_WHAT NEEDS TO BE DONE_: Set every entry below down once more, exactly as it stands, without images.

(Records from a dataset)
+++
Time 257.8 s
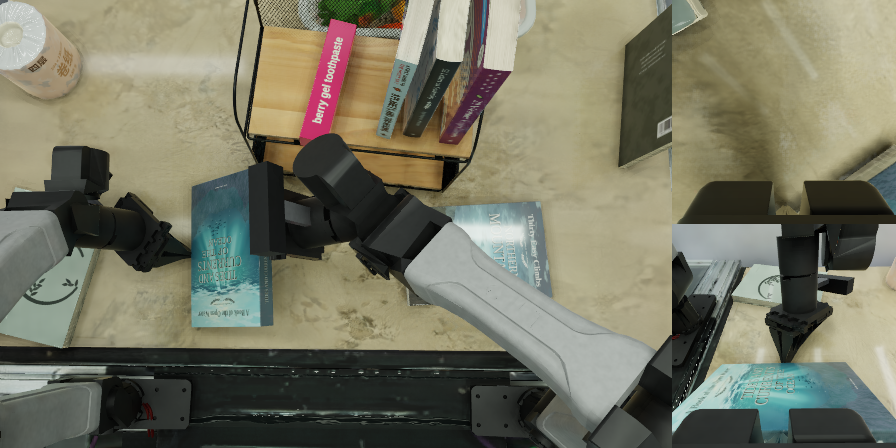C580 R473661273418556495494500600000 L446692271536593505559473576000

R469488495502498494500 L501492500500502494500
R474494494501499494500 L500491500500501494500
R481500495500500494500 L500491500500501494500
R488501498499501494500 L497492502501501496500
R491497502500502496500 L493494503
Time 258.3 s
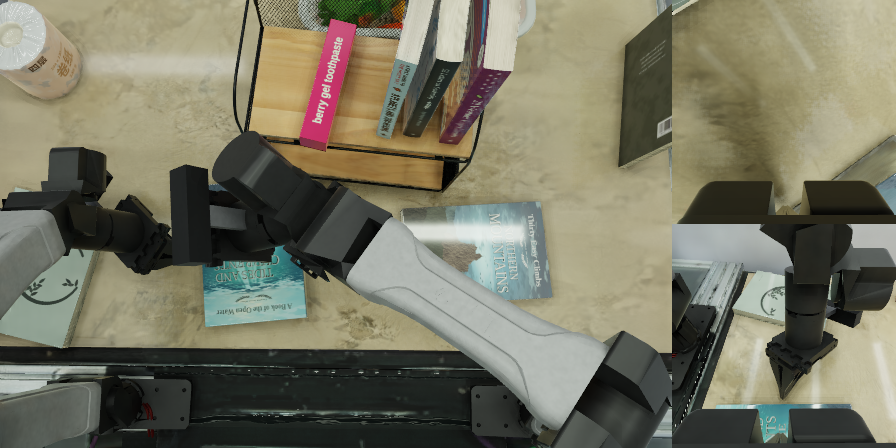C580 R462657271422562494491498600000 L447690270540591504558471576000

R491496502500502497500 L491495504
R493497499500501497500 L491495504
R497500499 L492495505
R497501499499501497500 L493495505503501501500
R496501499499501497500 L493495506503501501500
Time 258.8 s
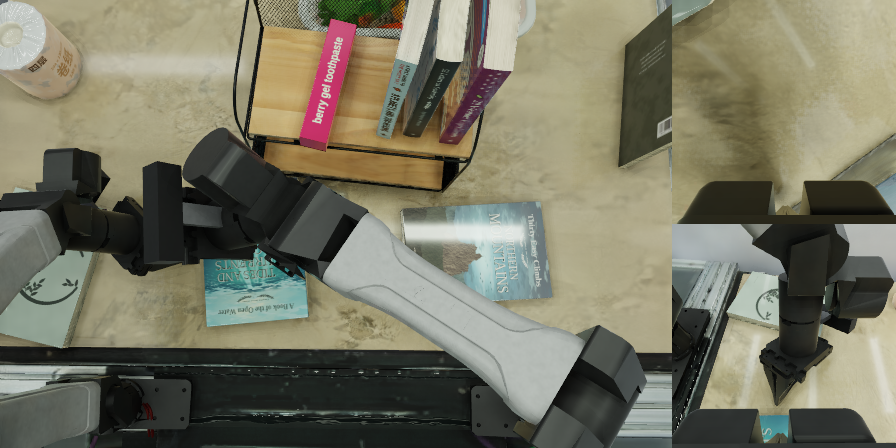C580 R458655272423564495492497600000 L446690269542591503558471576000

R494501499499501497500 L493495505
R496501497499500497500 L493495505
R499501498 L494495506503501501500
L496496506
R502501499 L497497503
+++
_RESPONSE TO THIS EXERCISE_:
Time 257.8 s
C580 R473661273418556495494500600000 L446692271536593505559473576000

R469488495502498494500 L501492500500502494500
R474494494501499494500 L500491500500501494500
R481500495500500494500 L500491500500501494500
R488501498499501494500 L497492502501501496500
R491497502500502496500 L493494503
Time 258.3 s
C580 R462657271422562494491498600000 L447690270540591504558471576000

R491496502500502497500 L491495504
R493497499500501497500 L491495504
R497500499 L492495505
R497501499499501497500 L493495505503501501500
R496501499499501497500 L493495506503501501500
Time 258.8 s
C580 R458655272423564495492497600000 L446690269542591503558471576000

R494501499499501497500 L493495505
R496501497499500497500 L493495505
R499501498 L494495506503501501500
L496496506
R502501499 L497497503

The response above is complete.